Q2: Based on the code, which cards are in our sample? Use the cards to calculate our sample statistic (the sample mean) based on this sample.

  • We have two Ace’s (1’s), a 4, 5, two 6’s, two 9’s, a 10, and a Jack (11).

  • The sample mean is 6.2.

Question 3

deck %>% 
  rep_sample_n(size = 10, 
               replace = FALSE, reps = 50000) %>%
  group_by(replicate) %>% 
  summarize(x_bar = mean(cards)) %>%
  ggplot(aes(x = x_bar)) + 
  geom_histogram(binwidth = 0.2) + theme_bw() +
  labs(x = "Mean Card Value from Many Samples",
       title = "Fig. 2: Sampling Distribution")

Q3: Based on the code above, how many cards are in each sample? How many different samples did we take to create the sampling distribution in Figure 2?

  • There are 10 cards in each sample, since size = 10.

  • We took 50,000 different samples, since reps = 50000.

Question 4

Q4: Figure 3 (below) displays sampling distributions for samples of size n=10, n=20, and n=40. How are they similar and how are they different? Why do larger samples have sampling distributions with less variability?

  • Bell-shaped and centered at the true mean, 7.

  • They differ in their spread: \(n=10\) distribution has the largest standard error; the \(n=40\) distribution has the smallest standard error.

Question 4

Q4: Figure 3 (below) displays sampling distributions for samples of size n=10, n=20, and n=40. How are they similar and how are they different? Why do larger samples have sampling distributions with less variability?

  • Why? If our sample size (\(n\)) is larger, we have more data and our sample should be “more representative” of the population.

  • i.e., more data means a better glimpse at the true population, and better guesses about the population mean!

Questions 5 and 6

bootstrap_sample <- single_sample %>% rep_sample_n(size = 10, replace = TRUE, reps = 1)
bootstrap_sample$cards
 [1] 11  6  9  1  5  6  1  1  9  9

Q5: In the code above, what are we sampling from (the population, or the single sample)? Are we sampling with replacement? What’s our sample size?

  • We’re sampling from the single sample (single_sample).

  • We’re sampling with replacement (replace = TRUE).

  • Our sample size is still 10 (size = 10)

Q6: How would your answers to Q5 be different if we were talking about sampling for a sampling distribution?

  • We sample from the population.

  • We sample without replacement.

  • Our sample size is still 10!

Question 7

single_sample %>% ungroup() %>% select(cards) %>%
  rep_sample_n(size = 10, replace = TRUE, reps = 20000) %>%
  group_by(replicate) %>% 
  summarize(x_bar = mean(cards)) %>%
  ggplot(aes(x = x_bar)) + geom_histogram(binwidth = 0.1) +
  labs(x = "Mean Card Value Based on Samples of Size 10",
       title = "Fig. 4: Bootstrap Distribution") + 
  theme_bw() +
  scale_x_continuous(breaks = 1:13, limits = c(1, 13))

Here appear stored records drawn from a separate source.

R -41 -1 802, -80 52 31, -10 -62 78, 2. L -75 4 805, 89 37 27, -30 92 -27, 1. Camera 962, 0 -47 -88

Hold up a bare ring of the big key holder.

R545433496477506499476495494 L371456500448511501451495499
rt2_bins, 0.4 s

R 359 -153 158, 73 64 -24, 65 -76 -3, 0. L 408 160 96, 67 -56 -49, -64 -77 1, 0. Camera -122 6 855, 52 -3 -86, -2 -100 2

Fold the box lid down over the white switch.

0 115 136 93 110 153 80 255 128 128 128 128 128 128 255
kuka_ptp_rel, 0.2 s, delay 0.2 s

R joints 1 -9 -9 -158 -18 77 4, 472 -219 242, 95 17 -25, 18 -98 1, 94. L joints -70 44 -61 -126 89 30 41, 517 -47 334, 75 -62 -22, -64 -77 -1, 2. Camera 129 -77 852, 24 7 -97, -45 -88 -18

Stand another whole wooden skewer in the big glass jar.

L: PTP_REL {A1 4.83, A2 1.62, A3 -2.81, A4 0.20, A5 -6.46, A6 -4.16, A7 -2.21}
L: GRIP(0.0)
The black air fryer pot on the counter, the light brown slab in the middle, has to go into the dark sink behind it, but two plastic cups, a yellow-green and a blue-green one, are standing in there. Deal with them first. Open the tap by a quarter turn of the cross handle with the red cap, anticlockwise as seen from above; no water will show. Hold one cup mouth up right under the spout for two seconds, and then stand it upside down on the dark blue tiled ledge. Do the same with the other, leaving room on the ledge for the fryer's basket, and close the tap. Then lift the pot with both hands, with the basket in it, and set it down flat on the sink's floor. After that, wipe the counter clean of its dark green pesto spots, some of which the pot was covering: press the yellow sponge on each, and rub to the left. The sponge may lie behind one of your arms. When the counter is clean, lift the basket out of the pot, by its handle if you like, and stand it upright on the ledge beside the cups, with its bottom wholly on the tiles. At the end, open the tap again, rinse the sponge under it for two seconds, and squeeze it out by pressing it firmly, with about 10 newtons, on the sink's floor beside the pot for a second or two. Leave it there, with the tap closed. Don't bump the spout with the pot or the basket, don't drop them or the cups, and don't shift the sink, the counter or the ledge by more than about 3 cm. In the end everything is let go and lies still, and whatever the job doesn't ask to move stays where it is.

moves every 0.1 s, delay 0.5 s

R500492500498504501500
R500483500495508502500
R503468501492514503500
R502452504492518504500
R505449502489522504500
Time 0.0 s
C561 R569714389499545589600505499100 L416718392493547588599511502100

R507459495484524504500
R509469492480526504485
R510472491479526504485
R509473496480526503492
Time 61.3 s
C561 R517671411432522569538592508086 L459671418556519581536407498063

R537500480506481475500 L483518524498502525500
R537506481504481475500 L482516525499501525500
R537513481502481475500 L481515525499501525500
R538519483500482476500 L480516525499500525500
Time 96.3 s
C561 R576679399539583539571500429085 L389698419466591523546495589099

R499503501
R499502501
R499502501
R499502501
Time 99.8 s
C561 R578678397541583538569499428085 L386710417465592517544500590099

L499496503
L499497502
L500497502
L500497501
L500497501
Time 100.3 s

Q7: Based on the code above, how many bootstrap samples are we taking to create the bootstrap distribution?

  • 20,000 bootstrap samples because reps=20000.

Question 8

Q8: Which sampling distribution looks most like the bootstrap distribution in Figure 4? How specifically is it similar or different? Consider the shape, center, and spread of each distibution.

Question 8

The \(n=10\) sampling distribution!

Question 8

Shape: All distributions look bell-shaped, so this doesn’t distinguish them at all.

Question 8

Center: Bootstrap is centered at the sample mean (6.2); all sampling distributions are centered at the population mean (7).

Question 8

Spread: The spread of the bootstrap distribution looks similar to the spread of the sampling distribution with \(n=10\).

Question 9

Q9: Thinking more generally, compare and contrast sampling distributions and bootstrap distributions.

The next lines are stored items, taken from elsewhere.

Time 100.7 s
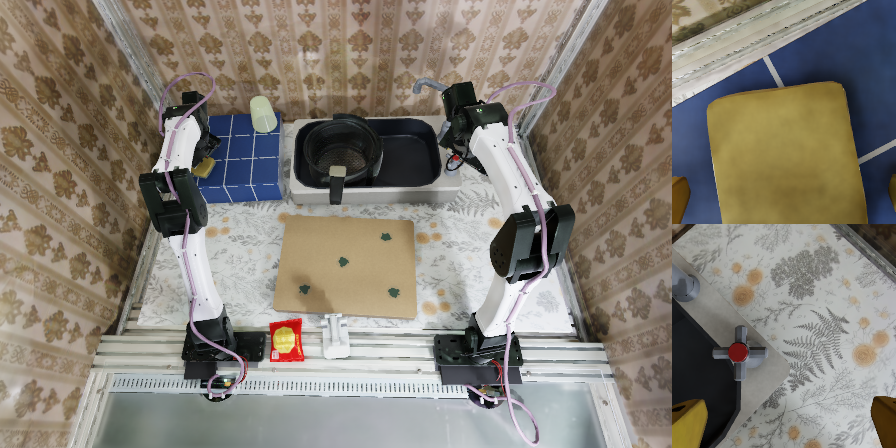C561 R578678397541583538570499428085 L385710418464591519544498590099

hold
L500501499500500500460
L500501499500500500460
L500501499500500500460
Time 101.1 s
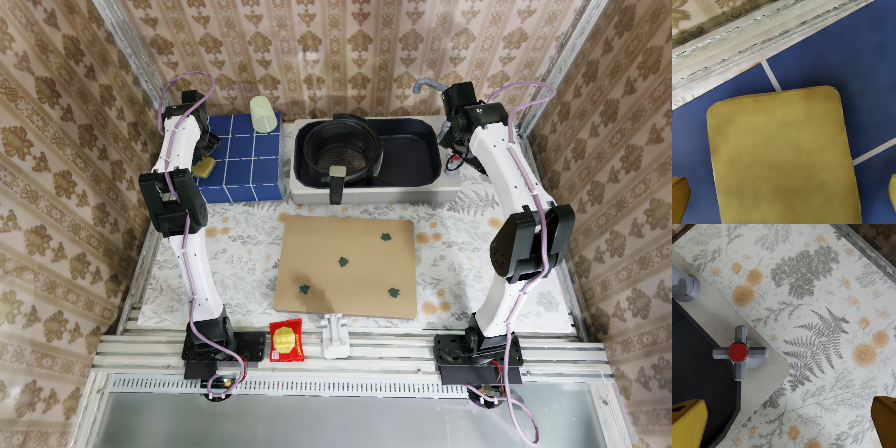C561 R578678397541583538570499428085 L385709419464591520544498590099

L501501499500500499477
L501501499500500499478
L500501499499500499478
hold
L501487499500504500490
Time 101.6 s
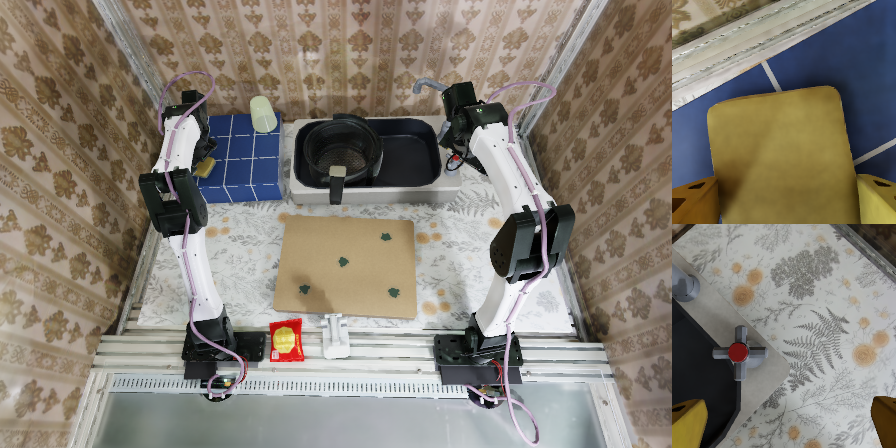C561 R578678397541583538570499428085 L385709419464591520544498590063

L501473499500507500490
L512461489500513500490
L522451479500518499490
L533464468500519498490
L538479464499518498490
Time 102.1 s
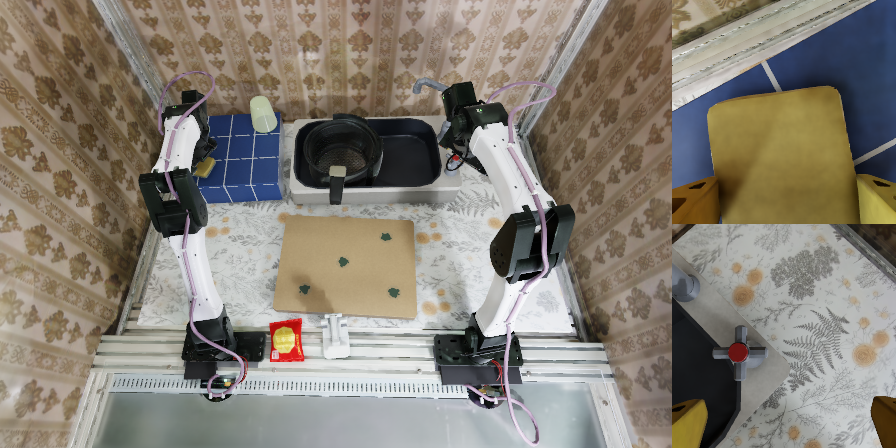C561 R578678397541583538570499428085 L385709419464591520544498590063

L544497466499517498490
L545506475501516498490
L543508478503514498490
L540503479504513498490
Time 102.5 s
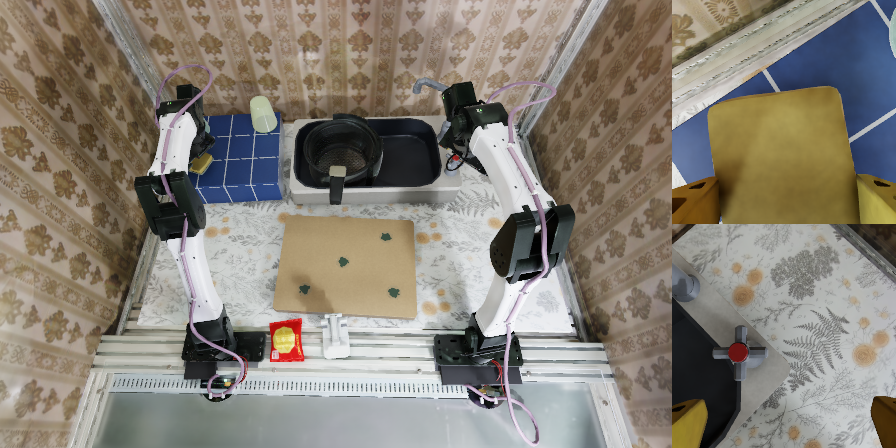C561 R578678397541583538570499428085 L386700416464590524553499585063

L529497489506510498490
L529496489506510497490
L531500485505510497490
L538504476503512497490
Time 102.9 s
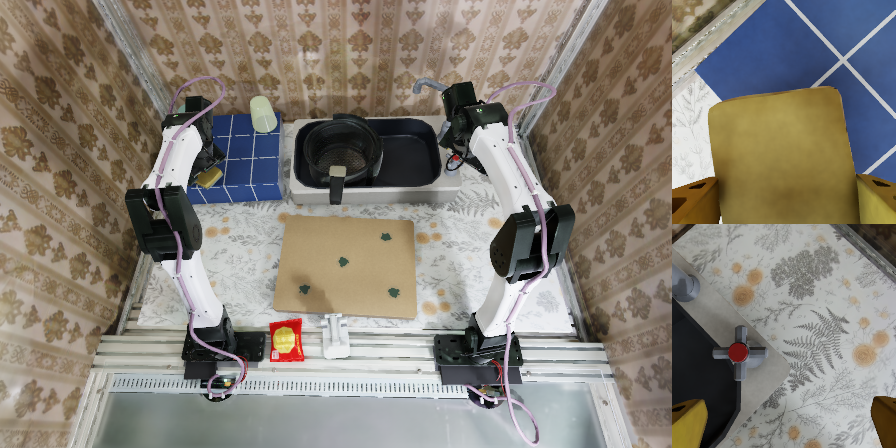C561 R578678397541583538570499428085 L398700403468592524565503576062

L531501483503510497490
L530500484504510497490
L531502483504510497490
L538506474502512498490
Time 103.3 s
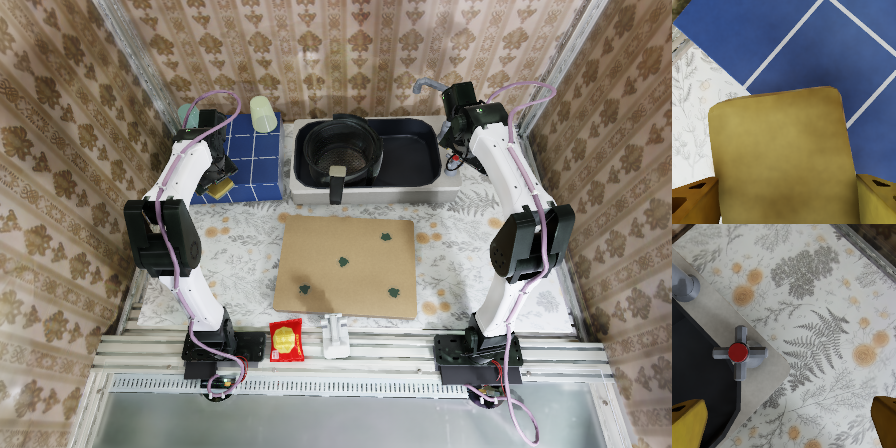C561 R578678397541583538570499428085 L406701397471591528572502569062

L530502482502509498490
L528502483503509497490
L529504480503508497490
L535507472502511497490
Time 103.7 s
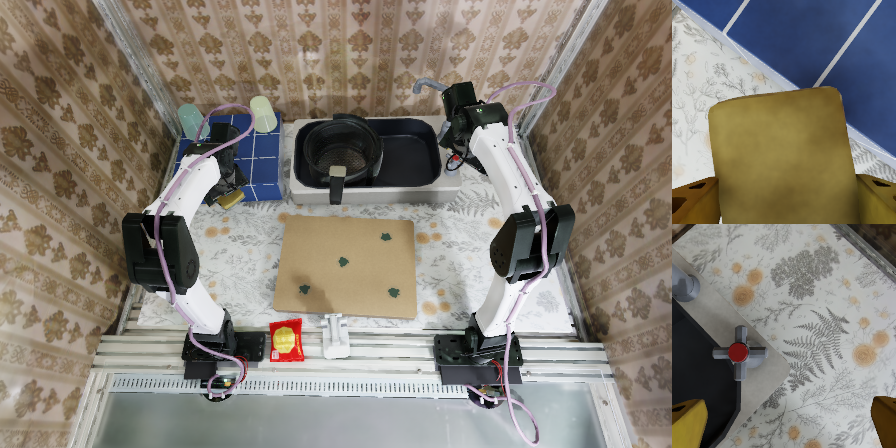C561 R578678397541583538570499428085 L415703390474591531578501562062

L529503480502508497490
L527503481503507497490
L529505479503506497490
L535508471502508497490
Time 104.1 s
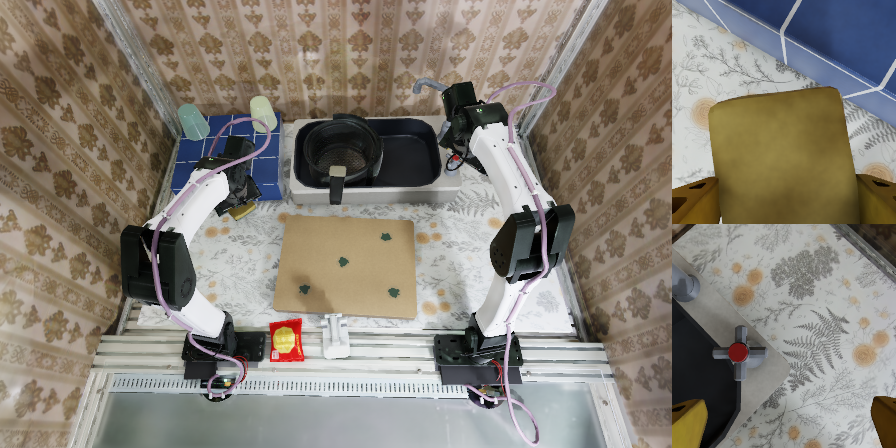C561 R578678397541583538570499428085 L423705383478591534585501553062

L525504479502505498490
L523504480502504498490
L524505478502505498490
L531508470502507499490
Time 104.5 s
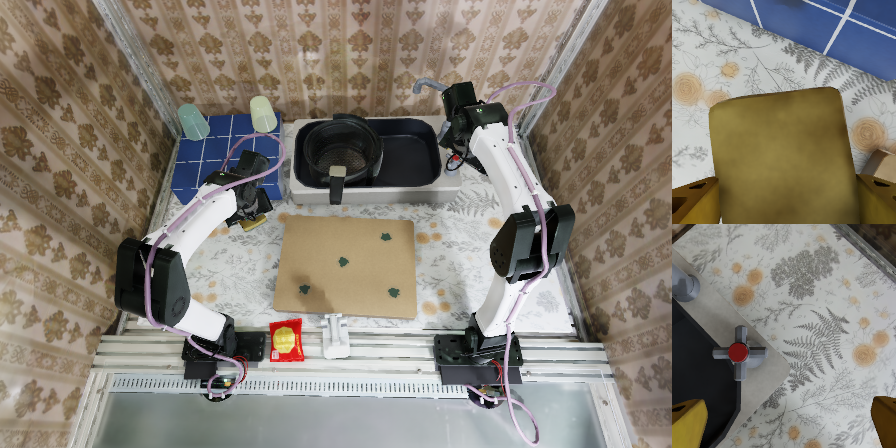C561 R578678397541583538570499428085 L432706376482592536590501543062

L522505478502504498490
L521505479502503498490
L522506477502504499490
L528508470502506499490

  • Sampling distributions and bootstrap distributions both help us conceptualize the distribution of a statistic, for the purpose of understanding plausible values for a parameter.

  • Sampling distributions and bootstrap distributions should have similar spread (e.g., a similar standard deviation).

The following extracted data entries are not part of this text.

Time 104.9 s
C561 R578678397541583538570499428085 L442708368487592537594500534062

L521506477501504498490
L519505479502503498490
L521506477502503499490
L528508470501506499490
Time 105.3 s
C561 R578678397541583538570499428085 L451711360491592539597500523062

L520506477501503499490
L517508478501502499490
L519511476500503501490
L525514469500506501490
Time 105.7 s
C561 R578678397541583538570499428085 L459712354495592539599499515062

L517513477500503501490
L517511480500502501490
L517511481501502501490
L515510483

  • Their means should also be similar, although a sampling distribution is centered at the true parameter, while a bootstrap distribution is centered at the sample mean.

  • Sampling distributions are usually not possible to obtain (we can only take one sample from the population). Bootstrap distributions approximate a sampling distribution, and are super easy to obtain (especially with code).